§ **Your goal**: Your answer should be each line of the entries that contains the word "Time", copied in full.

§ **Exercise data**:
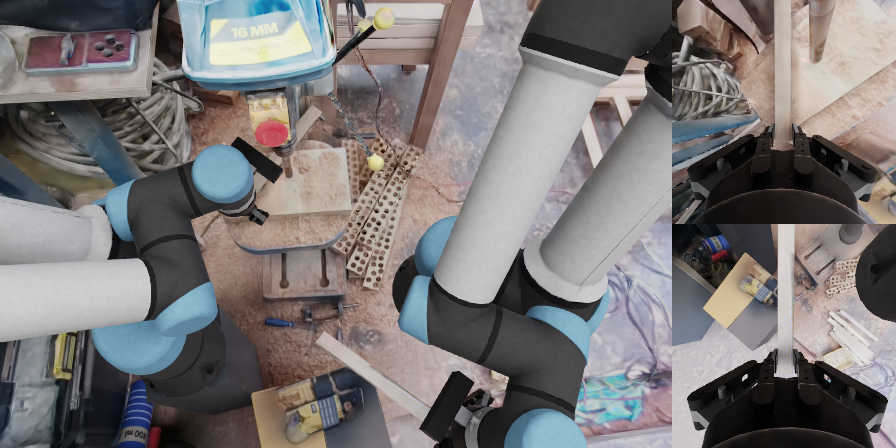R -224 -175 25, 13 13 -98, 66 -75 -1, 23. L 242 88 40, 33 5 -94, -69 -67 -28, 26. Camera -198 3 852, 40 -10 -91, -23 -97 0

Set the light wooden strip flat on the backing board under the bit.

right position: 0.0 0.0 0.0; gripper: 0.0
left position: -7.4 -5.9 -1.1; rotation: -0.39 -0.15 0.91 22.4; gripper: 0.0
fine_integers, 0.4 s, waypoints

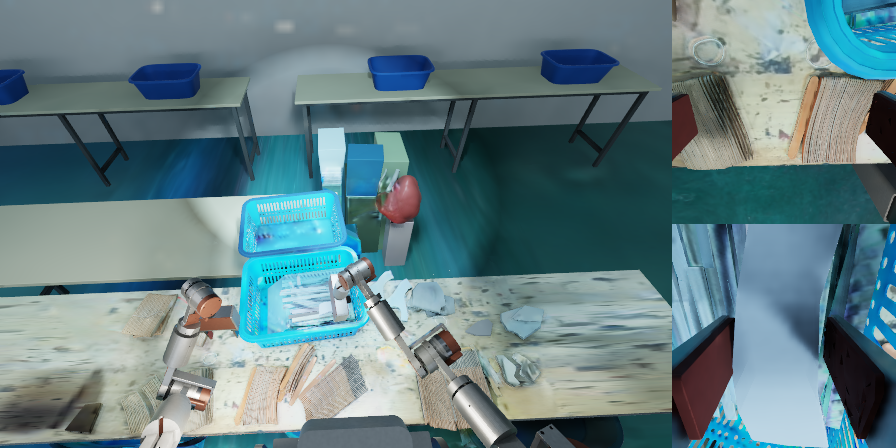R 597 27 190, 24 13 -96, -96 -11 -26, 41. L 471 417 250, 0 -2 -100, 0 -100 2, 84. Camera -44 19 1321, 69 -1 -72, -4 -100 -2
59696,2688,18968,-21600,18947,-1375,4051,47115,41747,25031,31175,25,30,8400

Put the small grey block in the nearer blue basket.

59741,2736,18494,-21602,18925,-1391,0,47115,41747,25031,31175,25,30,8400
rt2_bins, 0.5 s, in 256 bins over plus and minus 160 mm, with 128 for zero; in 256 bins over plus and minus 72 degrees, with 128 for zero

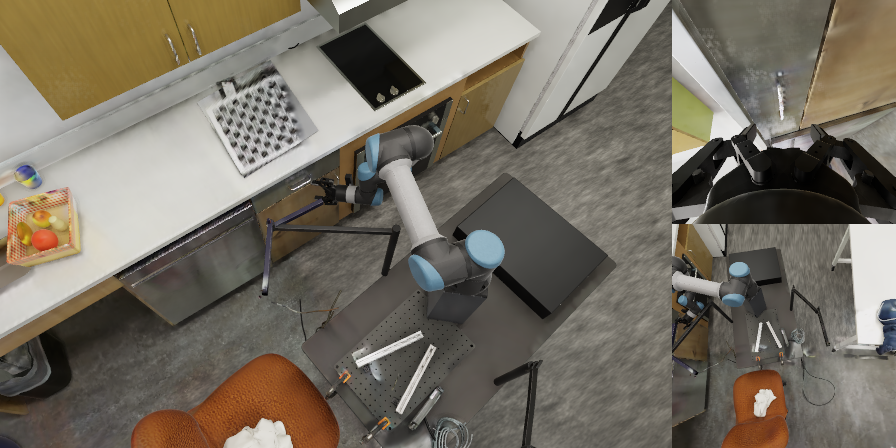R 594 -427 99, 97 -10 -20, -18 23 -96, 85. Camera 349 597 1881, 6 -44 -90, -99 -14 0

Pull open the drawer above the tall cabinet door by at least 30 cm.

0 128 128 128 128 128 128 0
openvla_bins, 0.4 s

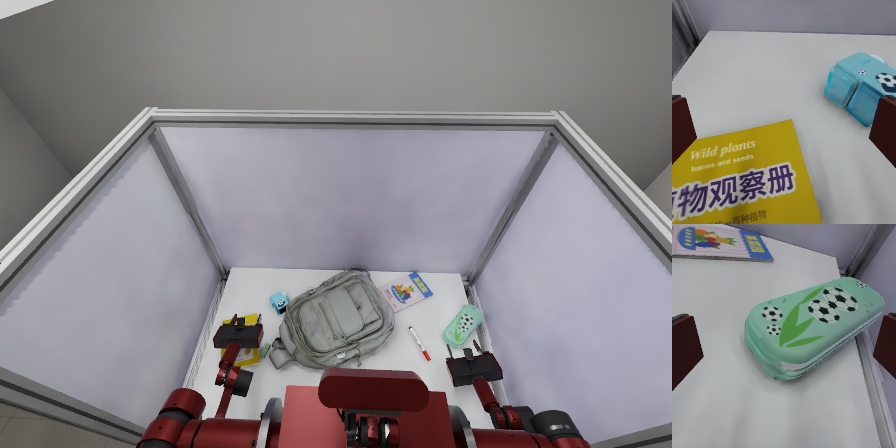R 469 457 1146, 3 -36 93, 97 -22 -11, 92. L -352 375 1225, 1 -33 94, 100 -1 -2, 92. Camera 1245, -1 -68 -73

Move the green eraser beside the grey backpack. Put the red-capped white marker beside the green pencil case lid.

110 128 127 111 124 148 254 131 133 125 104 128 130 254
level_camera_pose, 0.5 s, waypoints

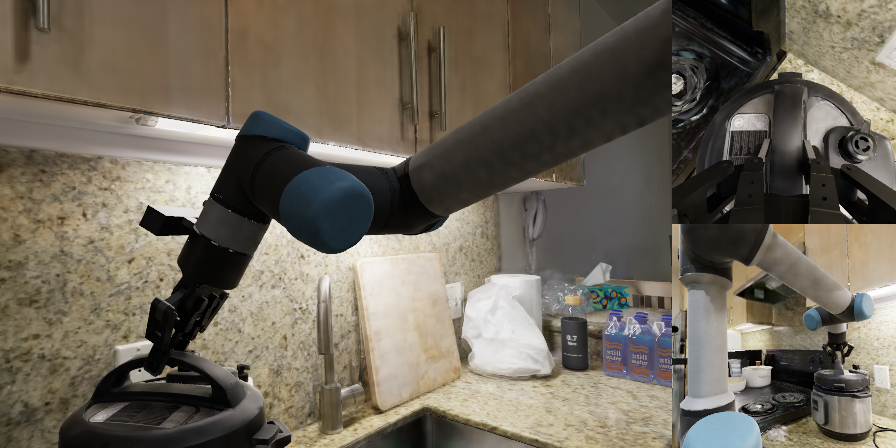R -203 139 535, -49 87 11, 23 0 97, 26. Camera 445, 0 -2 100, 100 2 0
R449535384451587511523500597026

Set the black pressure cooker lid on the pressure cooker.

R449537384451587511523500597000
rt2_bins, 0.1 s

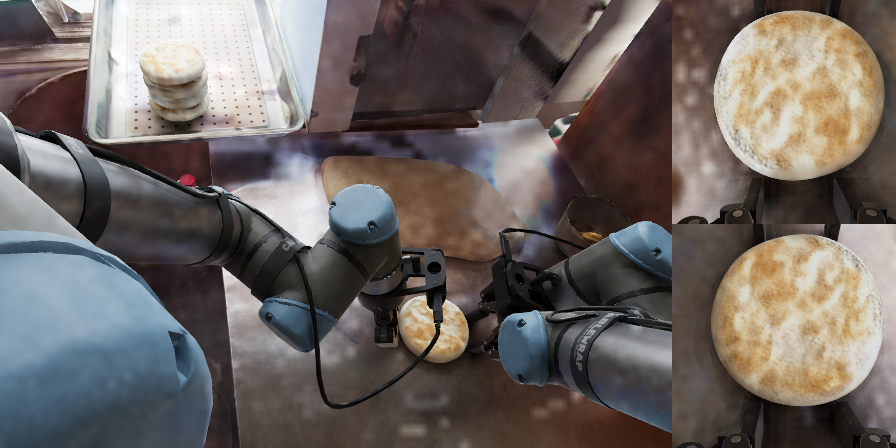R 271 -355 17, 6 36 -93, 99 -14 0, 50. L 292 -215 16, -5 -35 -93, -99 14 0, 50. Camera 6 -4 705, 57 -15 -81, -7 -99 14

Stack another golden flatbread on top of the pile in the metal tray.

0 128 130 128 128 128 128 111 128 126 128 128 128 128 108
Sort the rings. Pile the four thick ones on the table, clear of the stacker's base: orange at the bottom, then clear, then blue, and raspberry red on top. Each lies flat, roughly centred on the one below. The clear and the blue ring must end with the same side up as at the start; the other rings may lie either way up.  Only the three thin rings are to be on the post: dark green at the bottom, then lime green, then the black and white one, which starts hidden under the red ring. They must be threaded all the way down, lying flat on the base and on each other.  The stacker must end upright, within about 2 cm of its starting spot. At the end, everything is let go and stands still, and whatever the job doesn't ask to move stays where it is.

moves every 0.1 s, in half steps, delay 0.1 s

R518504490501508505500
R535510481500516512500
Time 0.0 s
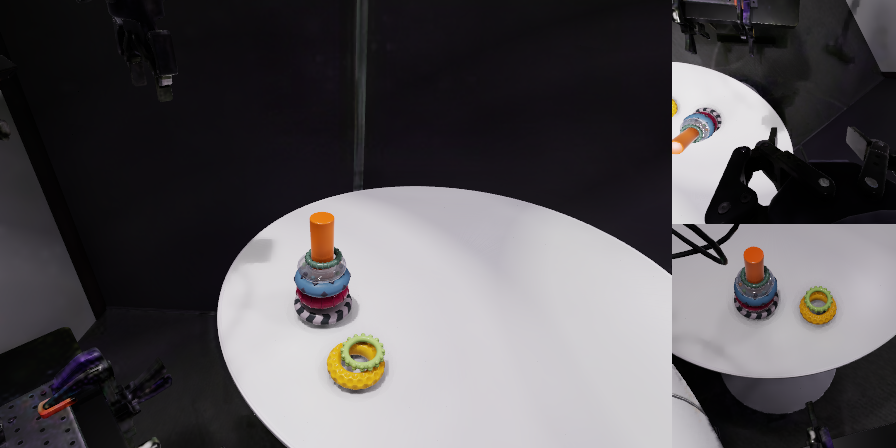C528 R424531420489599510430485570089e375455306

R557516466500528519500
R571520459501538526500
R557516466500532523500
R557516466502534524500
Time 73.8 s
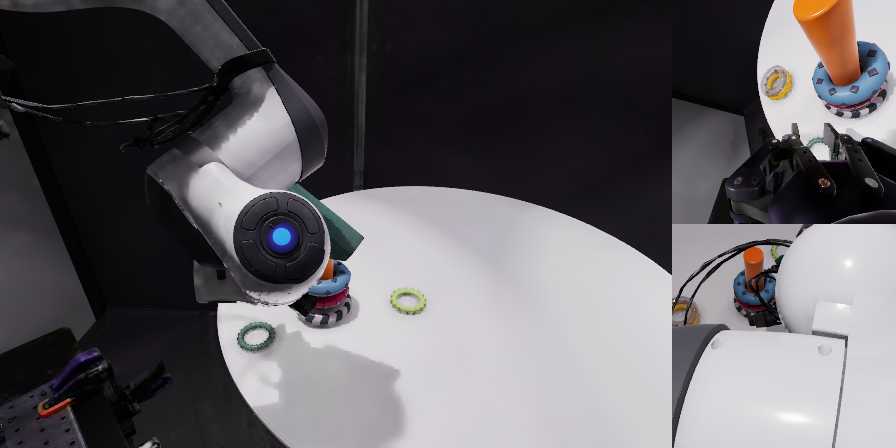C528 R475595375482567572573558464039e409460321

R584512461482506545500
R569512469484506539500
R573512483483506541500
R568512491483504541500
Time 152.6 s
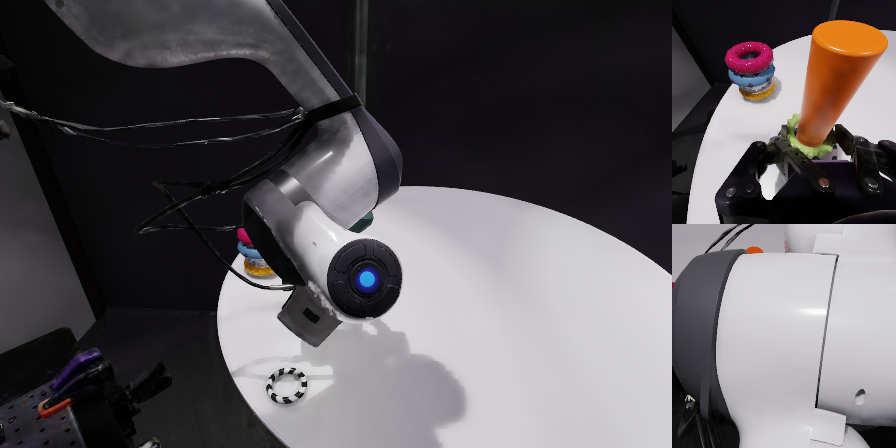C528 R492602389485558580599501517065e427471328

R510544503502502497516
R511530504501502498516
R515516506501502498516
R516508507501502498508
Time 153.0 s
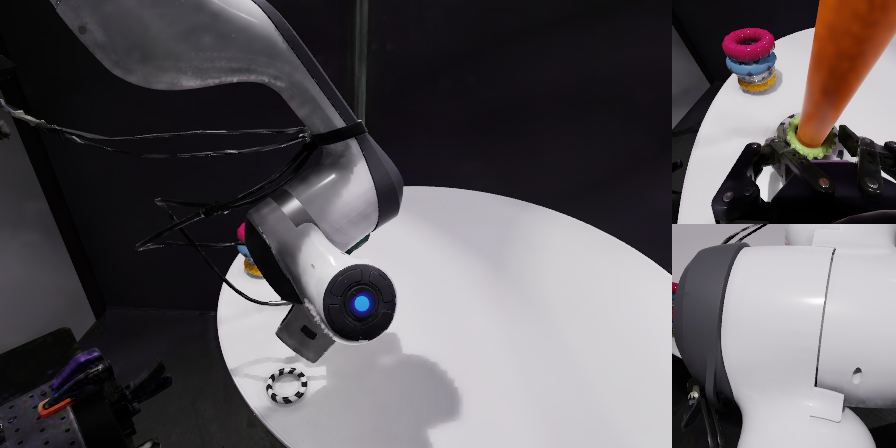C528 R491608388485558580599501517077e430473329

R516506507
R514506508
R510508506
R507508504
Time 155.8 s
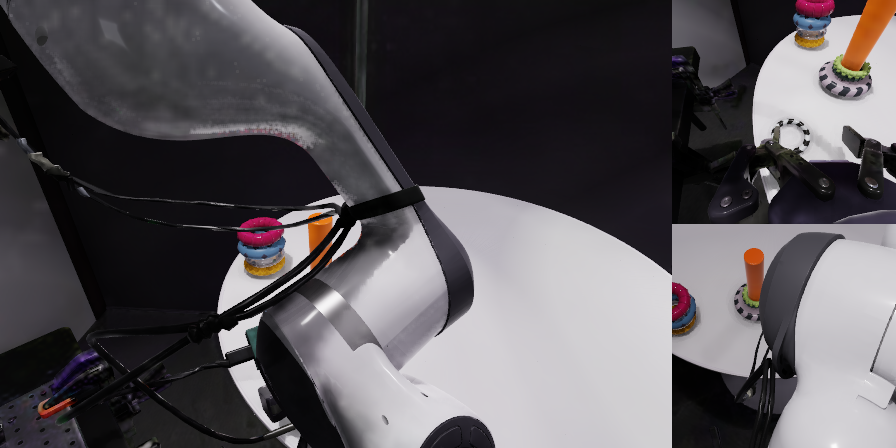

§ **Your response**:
Time 0.0 s
Time 73.8 s
Time 152.6 s
Time 153.0 s
Time 155.8 s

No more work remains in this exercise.